Subject: Midterm Assignment - Machine Learning Project
Dear Students,
As part of the midterm evaluation, you are required to complete a machine learning project. This project will involve applying the concepts we have learned in the course so far, including clustering, binary classification, and model selection.
Assignment Details:
The midterm assignment needs you to complete a clustering and a binary classification task.
1 Clustering Task:
You have been provided with two single-cell datasets:
[NS5007 1 clustering_rawCounts.csv]: Raw counts matrix of single-cell gene expression.
[NS5007 1 clustering_CLR_Transform.csv]: CLR transformed matrix of
single-cell gene expression.
The single-cell dataset of the spinal cord contains 1116 rows of cells and 3000 columns of variable genes plus one column of the original label (first column). Central Log Ratio (CLR) transformation of the expression of each gene in a cell can be described as the logarithmic transformation of the ratio of gene expression to the geometric mean of all gene expressions, so the mean of gene expression across the cell will be centralized to 0. You need to perform. a clustering analysis on the Spinal Cord single-cell dataset before and after CLR centralization.
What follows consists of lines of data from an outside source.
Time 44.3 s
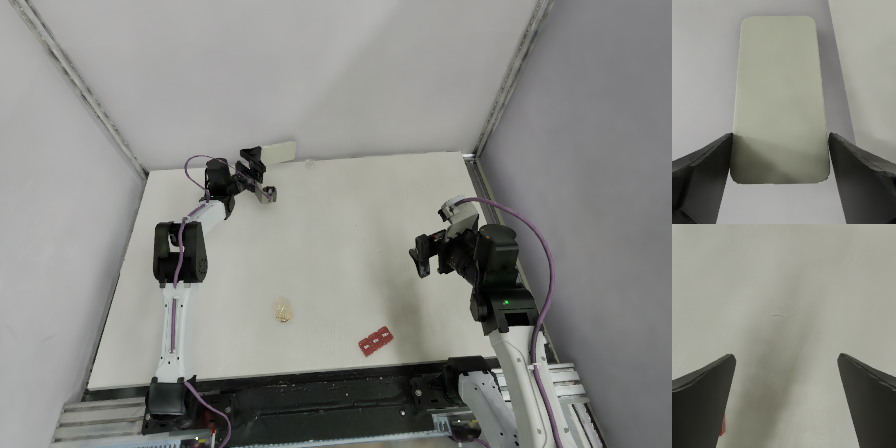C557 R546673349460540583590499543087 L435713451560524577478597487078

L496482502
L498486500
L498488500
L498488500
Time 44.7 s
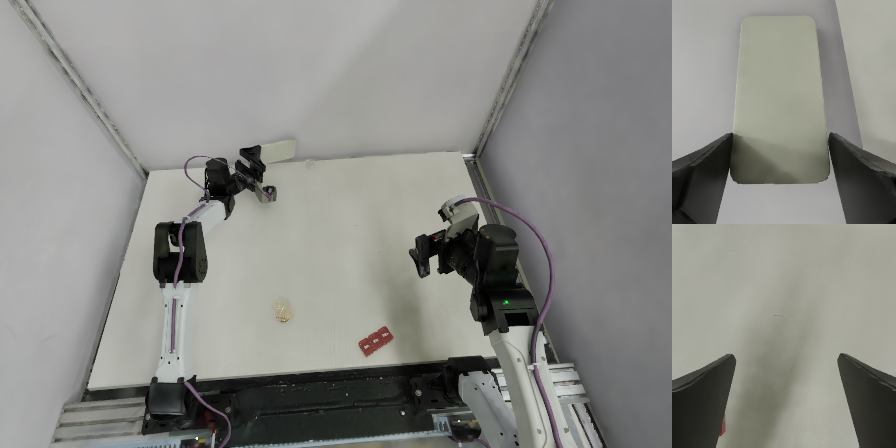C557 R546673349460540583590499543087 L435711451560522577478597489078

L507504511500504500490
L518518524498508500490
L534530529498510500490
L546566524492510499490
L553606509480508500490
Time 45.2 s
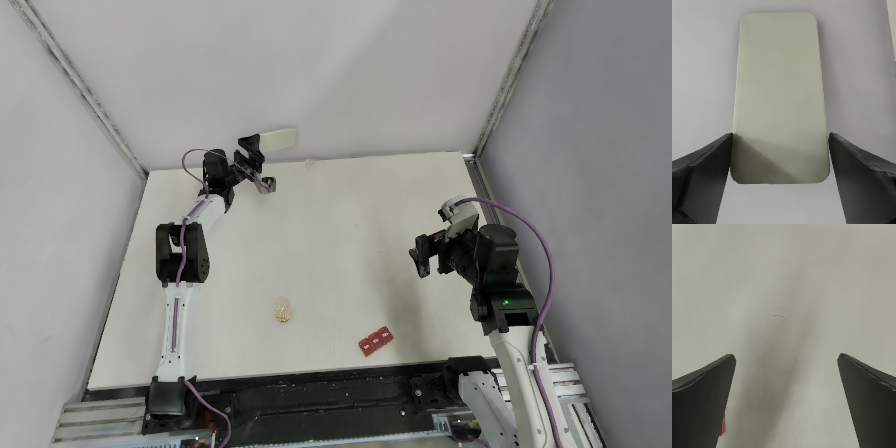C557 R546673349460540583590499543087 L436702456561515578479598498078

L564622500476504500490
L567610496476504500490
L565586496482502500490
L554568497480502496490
The report requirements or questions that you have to answer in the clustering part:
Describe the overall methodology of your clustering. (5 points)
Discuss the differences in the clustering results before and after centralization. (15 points)
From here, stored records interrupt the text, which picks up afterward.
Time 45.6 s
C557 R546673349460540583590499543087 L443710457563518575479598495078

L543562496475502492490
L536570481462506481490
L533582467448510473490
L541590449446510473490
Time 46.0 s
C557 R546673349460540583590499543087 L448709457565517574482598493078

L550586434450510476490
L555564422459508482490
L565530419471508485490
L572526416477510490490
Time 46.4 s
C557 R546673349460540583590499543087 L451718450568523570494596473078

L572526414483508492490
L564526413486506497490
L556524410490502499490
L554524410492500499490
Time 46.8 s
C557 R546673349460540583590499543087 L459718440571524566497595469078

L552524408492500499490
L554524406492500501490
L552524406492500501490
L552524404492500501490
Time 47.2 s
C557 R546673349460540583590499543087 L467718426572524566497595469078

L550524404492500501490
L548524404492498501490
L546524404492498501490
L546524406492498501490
What insights did you gain from these analyses? (10 points)
2 Binary Classification Task:
You have been provided with a training dataset and a testing dataset: [NS5007 2 Train.csv]: The training dataset of the brain stroke data.
[NS5007 2 Test.csv]: The testing dataset of the brain stroke data should be used in the finalized model.
The brain stroke dataset contains 10 columns of features plus one column of stroke. Training dataset has 735 true cases (column ‘stroke’ labeled as 1) and 6105 false cases (column ‘stroke’ labeled as 0). Testing dataset has 48 true cases and 444 false cases. So, you are going to predict the column "stroke" by using the rest of the 10 columns.
1) train at least two different binary classification models on the training dataset and draw a Bias Variance Plot.
2) Evaluate the performance of these models and select the best one using appropriate metrics (Diagnostic, Hyperparameter......) .
3) Use the selected model to make predictions on the test dataset
The report requirements or questions that you have to answer in the binary classification part:
Describe the overall methodology. (5 points)
Which classification models did you use and why? (10 points) How did you handle missing values in the dataset? (5 points) Please discuss the bias or variance of your model? (5 points) What other preprocessing steps did you take? (5 points)
How did you evaluate their performance? (10 points)
Which model performed the best, and why do you think this is the case? (5 points)
How well did your selected model perform. on the test dataset? (10 points)
Were there any issues or challenges? (5 points) How might the model be improved? (10 points)
Submission Guidelines:
Please submit your code in a Jupyter notebook (".ipynb" file). Your notebook should include comments explaining your code and decisions throughout the project.
In addition to the code, you are required to submit a report (Word or PDF) discussing your findings. Your report show provides and describes any diagnostic plots or tables used in your analysis.
You should write a 3-6 page report, and the deadline for this assignment is 31th Oct. This assignment will test your understanding of the course material and your ability to apply these concepts to real-world data. If there are any questions, please reach out to us.